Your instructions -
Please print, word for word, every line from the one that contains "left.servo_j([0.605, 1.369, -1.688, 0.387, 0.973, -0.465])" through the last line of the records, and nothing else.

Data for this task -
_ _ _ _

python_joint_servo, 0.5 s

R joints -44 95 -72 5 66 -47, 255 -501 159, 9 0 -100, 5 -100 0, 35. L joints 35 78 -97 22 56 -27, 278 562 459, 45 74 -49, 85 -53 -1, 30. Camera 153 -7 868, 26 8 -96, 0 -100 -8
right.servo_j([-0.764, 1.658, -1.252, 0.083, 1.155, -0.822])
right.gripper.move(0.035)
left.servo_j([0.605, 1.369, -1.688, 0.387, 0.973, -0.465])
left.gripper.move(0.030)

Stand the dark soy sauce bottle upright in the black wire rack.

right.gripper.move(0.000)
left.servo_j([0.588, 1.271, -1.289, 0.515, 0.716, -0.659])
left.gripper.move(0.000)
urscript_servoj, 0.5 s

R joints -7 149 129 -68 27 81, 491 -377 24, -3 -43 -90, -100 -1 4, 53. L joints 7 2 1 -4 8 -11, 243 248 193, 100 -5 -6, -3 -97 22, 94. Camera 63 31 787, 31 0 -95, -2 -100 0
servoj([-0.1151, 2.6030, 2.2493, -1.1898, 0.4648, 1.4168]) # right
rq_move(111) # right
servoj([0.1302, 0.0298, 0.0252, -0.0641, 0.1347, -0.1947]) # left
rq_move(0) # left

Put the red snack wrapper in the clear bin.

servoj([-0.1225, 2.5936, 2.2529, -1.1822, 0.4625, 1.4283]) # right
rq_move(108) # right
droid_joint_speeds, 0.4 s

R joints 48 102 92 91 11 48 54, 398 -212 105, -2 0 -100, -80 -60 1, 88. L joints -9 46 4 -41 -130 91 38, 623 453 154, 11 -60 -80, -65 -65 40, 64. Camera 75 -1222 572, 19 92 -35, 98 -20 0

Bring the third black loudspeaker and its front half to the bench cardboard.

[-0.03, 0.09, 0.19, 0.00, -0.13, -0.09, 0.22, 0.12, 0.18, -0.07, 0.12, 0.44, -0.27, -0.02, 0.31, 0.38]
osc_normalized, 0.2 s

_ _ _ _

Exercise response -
left.servo_j([0.605, 1.369, -1.688, 0.387, 0.973, -0.465])
left.gripper.move(0.030)

Stand the dark soy sauce bottle upright in the black wire rack.

right.gripper.move(0.000)
left.servo_j([0.588, 1.271, -1.289, 0.515, 0.716, -0.659])
left.gripper.move(0.000)
urscript_servoj, 0.5 s

R joints -7 149 129 -68 27 81, 491 -377 24, -3 -43 -90, -100 -1 4, 53. L joints 7 2 1 -4 8 -11, 243 248 193, 100 -5 -6, -3 -97 22, 94. Camera 63 31 787, 31 0 -95, -2 -100 0
servoj([-0.1151, 2.6030, 2.2493, -1.1898, 0.4648, 1.4168]) # right
rq_move(111) # right
servoj([0.1302, 0.0298, 0.0252, -0.0641, 0.1347, -0.1947]) # left
rq_move(0) # left

Put the red snack wrapper in the clear bin.

servoj([-0.1225, 2.5936, 2.2529, -1.1822, 0.4625, 1.4283]) # right
rq_move(108) # right
droid_joint_speeds, 0.4 s

R joints 48 102 92 91 11 48 54, 398 -212 105, -2 0 -100, -80 -60 1, 88. L joints -9 46 4 -41 -130 91 38, 623 453 154, 11 -60 -80, -65 -65 40, 64. Camera 75 -1222 572, 19 92 -35, 98 -20 0

Bring the third black loudspeaker and its front half to the bench cardboard.

[-0.03, 0.09, 0.19, 0.00, -0.13, -0.09, 0.22, 0.12, 0.18, -0.07, 0.12, 0.44, -0.27, -0.02, 0.31, 0.38]
osc_normalized, 0.2 s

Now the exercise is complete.